Bosch hat kein Interesse

Foto: Schaeffler

Der weltgrößte Automobilzulieferer Bosch will die hoch verschuldete Schaeffler-Gruppe nicht übernehmen. "Wir sind nicht interessiert", sagte Konzernsprecher Henrik Hannemann am Freitag (6.3) in Stuttgart.

06.03.2009

"Wir führen keine Gespräche oder Verhandlungen über die Übernahme von Schaeffler oder Teilen des Unternehmens", so Hannemann.

Zerschlagung soll vermieden werden

Das "Handelsblatt" hatte berichtet, Bosch und der US-Konzern Timken seien an der profitablen Industrie-Sparte Schaefflers interessiert. Die Zeitung schrieb unter Berufung auf Finanzkreise, es hätten bereits erste Gespräche stattgefunden. Schaeffler selbst will eine Zerschlagung vermeiden.
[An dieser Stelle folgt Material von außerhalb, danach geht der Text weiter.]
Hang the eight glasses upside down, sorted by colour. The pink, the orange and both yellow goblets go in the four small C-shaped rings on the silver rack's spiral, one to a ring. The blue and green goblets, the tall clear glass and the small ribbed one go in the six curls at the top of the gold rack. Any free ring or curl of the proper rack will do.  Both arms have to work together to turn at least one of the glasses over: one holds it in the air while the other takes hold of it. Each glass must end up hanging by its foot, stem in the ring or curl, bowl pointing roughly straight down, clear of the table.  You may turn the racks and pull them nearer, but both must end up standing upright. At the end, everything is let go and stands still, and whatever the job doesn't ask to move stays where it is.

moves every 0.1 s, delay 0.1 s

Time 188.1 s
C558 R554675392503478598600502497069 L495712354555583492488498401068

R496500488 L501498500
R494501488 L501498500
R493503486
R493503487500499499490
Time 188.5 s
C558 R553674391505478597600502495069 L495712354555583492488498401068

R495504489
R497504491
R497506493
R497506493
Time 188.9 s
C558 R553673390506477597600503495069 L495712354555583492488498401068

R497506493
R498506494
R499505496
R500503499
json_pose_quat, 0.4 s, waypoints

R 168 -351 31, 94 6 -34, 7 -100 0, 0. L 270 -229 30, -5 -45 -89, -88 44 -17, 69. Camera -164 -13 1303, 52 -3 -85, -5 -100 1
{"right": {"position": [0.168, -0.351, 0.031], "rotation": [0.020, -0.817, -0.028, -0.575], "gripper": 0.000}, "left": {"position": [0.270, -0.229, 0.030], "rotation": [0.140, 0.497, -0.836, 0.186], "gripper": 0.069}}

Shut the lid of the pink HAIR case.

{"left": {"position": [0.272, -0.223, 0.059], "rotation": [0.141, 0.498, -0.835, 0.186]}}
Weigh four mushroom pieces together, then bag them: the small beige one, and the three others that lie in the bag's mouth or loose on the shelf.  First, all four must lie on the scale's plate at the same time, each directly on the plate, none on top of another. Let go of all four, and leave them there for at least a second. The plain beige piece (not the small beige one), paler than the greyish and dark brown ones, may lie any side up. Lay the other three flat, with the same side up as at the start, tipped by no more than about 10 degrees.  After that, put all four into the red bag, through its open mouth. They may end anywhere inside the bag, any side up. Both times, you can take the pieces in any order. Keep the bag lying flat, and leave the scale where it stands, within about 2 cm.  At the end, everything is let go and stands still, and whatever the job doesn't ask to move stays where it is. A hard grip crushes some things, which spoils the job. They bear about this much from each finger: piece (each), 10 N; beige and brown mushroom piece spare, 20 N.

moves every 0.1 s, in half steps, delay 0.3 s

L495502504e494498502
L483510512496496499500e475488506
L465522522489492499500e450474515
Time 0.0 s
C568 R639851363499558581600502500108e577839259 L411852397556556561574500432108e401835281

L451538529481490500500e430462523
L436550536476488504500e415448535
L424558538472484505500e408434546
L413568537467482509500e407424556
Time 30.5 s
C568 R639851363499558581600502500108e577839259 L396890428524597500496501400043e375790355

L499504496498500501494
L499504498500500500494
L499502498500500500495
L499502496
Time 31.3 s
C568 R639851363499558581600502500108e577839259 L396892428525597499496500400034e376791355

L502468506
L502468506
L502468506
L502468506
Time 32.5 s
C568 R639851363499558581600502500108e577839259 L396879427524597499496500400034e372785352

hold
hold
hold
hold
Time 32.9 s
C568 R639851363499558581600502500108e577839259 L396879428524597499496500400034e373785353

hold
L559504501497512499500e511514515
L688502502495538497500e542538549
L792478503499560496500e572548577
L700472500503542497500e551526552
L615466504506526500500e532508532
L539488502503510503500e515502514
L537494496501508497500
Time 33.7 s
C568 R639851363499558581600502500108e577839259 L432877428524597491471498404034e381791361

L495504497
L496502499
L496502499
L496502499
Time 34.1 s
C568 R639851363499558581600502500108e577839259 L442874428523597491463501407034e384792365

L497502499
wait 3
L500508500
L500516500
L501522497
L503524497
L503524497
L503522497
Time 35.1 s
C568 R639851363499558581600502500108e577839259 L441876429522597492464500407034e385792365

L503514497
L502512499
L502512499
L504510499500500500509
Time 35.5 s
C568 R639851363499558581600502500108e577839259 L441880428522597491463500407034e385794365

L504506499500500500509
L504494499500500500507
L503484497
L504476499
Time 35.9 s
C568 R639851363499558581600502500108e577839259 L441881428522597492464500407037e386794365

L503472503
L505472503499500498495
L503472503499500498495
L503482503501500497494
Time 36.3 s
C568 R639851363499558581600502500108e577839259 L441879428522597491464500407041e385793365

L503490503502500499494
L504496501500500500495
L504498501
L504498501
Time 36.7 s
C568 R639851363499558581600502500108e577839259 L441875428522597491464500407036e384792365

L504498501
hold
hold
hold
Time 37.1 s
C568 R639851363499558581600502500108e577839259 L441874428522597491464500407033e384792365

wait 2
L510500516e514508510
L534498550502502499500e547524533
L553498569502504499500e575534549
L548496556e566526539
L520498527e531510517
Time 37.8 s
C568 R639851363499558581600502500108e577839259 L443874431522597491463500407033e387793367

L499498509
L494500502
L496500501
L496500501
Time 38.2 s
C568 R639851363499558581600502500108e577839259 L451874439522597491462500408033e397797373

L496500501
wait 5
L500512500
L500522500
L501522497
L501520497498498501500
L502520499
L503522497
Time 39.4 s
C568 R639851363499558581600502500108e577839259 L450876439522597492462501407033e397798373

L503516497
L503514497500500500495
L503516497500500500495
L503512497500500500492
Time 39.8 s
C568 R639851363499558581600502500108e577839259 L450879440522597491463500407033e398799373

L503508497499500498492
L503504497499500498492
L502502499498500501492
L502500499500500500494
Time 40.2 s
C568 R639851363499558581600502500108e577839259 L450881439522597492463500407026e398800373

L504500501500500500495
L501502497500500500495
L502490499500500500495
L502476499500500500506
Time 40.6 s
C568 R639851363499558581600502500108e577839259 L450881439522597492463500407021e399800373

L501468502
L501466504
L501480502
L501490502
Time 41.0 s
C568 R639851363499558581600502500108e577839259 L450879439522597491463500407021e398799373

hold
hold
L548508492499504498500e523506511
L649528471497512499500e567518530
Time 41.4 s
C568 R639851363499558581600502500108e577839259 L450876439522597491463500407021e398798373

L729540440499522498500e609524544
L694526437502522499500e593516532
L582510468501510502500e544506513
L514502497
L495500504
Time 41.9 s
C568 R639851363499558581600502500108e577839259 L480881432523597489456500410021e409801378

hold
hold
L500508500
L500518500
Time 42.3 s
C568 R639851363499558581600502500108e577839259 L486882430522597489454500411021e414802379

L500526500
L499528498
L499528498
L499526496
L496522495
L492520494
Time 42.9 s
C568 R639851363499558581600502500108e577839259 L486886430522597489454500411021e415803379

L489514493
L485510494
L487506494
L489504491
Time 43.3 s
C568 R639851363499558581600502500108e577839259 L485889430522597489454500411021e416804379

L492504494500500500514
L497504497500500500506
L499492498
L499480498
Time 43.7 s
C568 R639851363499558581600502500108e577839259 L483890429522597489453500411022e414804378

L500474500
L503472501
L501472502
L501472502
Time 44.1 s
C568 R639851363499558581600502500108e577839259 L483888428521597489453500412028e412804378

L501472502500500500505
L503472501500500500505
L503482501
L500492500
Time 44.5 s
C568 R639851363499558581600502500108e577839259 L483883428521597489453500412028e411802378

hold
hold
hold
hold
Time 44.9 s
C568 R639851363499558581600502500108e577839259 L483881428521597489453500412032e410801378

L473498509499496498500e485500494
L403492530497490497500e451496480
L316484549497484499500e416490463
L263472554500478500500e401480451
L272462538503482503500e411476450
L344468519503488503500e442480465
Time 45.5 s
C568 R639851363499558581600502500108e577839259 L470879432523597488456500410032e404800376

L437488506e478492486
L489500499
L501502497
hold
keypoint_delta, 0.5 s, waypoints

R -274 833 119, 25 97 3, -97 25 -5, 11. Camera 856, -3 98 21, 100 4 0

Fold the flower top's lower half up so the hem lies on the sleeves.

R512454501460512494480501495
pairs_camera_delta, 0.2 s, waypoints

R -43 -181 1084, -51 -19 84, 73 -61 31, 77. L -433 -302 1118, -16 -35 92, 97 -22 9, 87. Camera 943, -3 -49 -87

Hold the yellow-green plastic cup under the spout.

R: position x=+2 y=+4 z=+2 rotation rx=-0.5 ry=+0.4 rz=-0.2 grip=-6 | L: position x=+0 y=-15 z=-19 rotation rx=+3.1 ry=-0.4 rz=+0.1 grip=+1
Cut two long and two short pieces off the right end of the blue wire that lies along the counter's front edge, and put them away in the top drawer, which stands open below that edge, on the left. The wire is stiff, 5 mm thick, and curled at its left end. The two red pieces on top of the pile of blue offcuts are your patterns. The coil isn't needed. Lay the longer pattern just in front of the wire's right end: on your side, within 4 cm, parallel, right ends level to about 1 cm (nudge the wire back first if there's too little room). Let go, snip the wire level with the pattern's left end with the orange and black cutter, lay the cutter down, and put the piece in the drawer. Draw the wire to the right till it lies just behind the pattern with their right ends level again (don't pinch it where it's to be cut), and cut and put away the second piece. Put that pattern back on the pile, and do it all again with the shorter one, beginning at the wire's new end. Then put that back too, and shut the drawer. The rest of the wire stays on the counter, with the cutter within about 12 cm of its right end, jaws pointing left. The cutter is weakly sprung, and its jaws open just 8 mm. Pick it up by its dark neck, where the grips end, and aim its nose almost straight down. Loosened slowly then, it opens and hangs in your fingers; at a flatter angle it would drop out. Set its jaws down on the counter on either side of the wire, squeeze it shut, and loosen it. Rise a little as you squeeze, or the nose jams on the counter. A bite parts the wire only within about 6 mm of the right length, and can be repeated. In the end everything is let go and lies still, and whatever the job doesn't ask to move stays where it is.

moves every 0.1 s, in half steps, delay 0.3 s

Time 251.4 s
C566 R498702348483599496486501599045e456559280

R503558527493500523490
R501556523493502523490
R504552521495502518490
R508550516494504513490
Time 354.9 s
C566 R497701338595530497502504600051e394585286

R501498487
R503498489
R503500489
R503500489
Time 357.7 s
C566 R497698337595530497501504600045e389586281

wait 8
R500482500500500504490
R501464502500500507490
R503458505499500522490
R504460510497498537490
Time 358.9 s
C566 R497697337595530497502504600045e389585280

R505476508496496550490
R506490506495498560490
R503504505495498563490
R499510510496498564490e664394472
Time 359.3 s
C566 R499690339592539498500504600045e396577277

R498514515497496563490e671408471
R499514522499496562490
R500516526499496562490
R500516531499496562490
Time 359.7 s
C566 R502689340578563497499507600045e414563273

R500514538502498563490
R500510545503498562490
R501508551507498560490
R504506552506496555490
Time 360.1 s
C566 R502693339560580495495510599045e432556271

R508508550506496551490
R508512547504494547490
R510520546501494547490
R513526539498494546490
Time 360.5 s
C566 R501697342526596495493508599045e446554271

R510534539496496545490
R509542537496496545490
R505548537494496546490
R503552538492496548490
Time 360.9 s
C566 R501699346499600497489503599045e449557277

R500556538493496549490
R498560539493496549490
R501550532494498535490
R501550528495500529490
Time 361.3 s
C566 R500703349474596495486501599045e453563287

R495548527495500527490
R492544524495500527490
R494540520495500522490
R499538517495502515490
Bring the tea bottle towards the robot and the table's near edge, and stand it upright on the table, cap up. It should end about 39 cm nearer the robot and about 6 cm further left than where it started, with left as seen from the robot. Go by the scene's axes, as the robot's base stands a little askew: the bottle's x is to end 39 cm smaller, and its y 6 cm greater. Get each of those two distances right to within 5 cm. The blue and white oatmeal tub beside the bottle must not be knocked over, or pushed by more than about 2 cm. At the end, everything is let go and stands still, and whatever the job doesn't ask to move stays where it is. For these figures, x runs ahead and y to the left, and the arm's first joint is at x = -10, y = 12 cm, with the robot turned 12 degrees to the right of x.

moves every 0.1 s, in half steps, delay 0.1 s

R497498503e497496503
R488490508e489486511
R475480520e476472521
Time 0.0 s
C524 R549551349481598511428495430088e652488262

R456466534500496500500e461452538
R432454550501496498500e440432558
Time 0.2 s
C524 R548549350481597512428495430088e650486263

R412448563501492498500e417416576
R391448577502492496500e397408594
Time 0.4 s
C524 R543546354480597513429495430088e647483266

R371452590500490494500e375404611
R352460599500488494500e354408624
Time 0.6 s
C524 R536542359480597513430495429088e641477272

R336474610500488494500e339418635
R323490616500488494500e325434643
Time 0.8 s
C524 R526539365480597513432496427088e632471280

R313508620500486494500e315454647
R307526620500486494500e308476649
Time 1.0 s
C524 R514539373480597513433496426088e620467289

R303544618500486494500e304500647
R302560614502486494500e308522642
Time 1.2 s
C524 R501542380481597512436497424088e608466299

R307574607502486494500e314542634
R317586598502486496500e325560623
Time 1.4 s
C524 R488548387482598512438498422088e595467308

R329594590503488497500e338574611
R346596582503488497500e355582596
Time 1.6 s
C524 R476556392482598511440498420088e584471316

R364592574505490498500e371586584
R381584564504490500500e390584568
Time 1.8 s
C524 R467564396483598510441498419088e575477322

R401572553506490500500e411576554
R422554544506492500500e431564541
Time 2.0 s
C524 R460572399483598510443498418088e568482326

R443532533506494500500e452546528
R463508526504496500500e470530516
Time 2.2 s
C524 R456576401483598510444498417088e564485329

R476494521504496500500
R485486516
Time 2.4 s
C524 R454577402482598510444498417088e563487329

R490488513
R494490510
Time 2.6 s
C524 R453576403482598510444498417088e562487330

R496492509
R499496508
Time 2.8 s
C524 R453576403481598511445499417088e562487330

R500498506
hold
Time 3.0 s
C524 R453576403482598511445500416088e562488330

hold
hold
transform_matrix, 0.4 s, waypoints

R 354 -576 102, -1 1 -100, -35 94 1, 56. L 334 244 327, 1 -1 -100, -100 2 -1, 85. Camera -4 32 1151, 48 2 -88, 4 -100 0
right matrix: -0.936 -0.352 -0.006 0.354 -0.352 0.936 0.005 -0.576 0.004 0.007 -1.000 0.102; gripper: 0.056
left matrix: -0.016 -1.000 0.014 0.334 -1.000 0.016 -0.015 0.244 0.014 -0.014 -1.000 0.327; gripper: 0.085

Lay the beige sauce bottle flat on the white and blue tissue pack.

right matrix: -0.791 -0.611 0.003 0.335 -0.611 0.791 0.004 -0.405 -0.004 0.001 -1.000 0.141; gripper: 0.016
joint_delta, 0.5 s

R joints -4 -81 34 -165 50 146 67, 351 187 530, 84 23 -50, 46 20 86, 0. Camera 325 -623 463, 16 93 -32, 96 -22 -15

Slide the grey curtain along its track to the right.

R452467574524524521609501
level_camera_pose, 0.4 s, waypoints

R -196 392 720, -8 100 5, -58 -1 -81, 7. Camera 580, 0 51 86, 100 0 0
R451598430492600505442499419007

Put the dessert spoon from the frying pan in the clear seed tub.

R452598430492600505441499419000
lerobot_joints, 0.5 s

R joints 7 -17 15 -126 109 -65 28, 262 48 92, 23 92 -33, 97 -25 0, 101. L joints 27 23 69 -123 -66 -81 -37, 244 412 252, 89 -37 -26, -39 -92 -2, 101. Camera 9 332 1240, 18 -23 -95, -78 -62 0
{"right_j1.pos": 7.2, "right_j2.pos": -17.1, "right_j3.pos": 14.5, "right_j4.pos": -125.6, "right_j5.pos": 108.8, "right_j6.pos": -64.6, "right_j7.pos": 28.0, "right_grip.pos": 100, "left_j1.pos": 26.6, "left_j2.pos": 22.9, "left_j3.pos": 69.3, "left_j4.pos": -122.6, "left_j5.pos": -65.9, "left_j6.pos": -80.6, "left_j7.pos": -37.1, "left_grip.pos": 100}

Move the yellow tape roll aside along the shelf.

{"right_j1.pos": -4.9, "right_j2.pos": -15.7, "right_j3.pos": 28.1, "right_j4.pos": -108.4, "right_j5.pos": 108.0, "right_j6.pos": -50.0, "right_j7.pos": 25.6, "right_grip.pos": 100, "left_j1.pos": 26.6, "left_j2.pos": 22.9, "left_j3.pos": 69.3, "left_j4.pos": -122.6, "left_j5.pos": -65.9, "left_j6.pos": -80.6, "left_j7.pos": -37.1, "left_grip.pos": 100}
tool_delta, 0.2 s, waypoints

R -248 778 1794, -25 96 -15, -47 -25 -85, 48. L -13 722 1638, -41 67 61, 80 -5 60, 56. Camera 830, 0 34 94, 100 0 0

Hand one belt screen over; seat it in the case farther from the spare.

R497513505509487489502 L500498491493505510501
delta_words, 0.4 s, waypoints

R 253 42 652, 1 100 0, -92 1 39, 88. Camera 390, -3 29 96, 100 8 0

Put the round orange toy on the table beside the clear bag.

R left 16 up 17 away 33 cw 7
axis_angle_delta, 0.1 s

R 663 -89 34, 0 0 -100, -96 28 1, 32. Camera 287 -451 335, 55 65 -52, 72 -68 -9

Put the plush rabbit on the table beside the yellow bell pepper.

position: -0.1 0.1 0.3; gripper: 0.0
Schaeffler hoch verschuldet

Der fränkische Autozulieferer Schaeffler hatte sich durch die auf Pump finanzierte Übernahme des hannoverschen Konzerns Continental hoch verschuldet, hat einen Milliarden-Kapitalbedarf und bittet um Staatshilfen. Das Familienunternehmen aus Herzogenaurach erarbeitet derzeit mit den Banken ein Konzept zur Zukunft von Schaeffler . In der Branche gilt es als möglich, dass die Banken Kredite in Eigenkapital, also Aktien und Anteile, umwandeln und damit bei Schaeffler faktisch das Sagen bekommen.